Die Trainings lassen sich auch an anderen Orten umsetzen. Dafür werden geschulte Trainerinnen und Trainer benötigt. Da die Teilnehmenden unterschiedliche körperliche Voraussetzungen haben, müssen bei den gemeinsamen Ausfahrten Gruppen gebildet werden. Jede Gruppe sollte von Handbikefahrenden und zu Fuß Gehenden begleitet werden. Hierfür ist genügend Betreuungspersonal erforderlich. 

Außerdem werden Unterkünfte mit genügend barrierefreien Zimmern benötigt. Zu Beginn des Trainings braucht es einen geschützten Übungsort, zum Beispiel einen Sportplatz oder Schulhof. Hinzu kommen Materialien für den Aufbau eines Parcours.. 
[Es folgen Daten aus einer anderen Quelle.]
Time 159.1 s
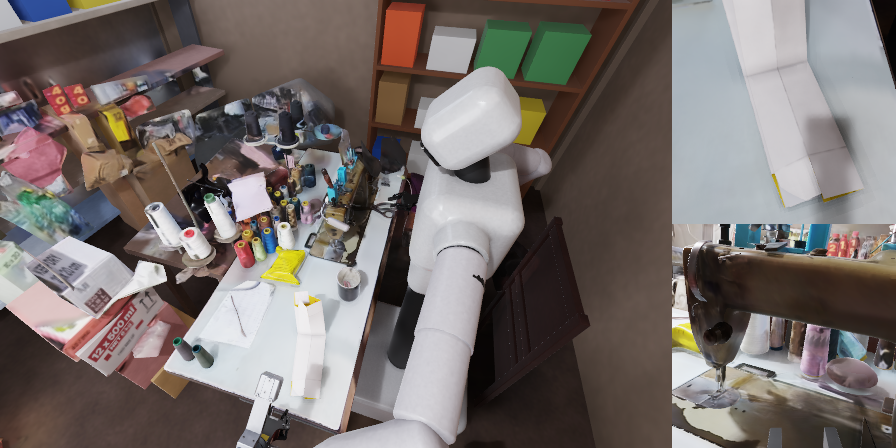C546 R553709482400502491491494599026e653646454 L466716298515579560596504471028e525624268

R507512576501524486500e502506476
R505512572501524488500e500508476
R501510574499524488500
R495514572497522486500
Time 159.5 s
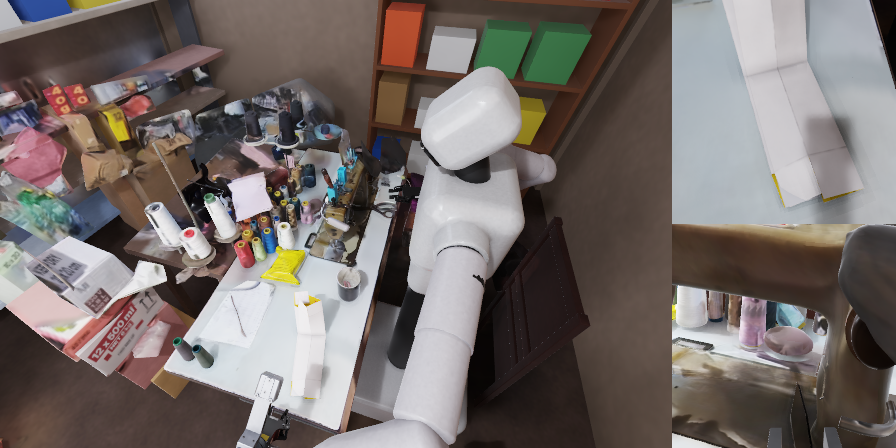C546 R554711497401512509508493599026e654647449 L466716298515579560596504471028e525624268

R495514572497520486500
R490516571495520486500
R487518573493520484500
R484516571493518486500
Ein wichtiger Partner bei der Umsetzung ist der Deutsche Rollstuhlsportverband (DRS) mit seiner Abteilung rollikids. Zusätzlich ist die Zusammenarbeit mit einem Handbikehersteller nötig, der die Handbikes der Teilnehmenden vor Ort prüft. Eine finanzielle Unterstützung trägt dazu bei, dass die Teilnahmegebühren nicht zu hoch ausfallen und niemand aus finanziellen Gründen auf eine Teilnahme verzichten muss. Pro Training entstehen Kosten von circa 5000 - 7000 Euro.

In der Pilotphase des Projekts wurde ein Leitfaden erstellt.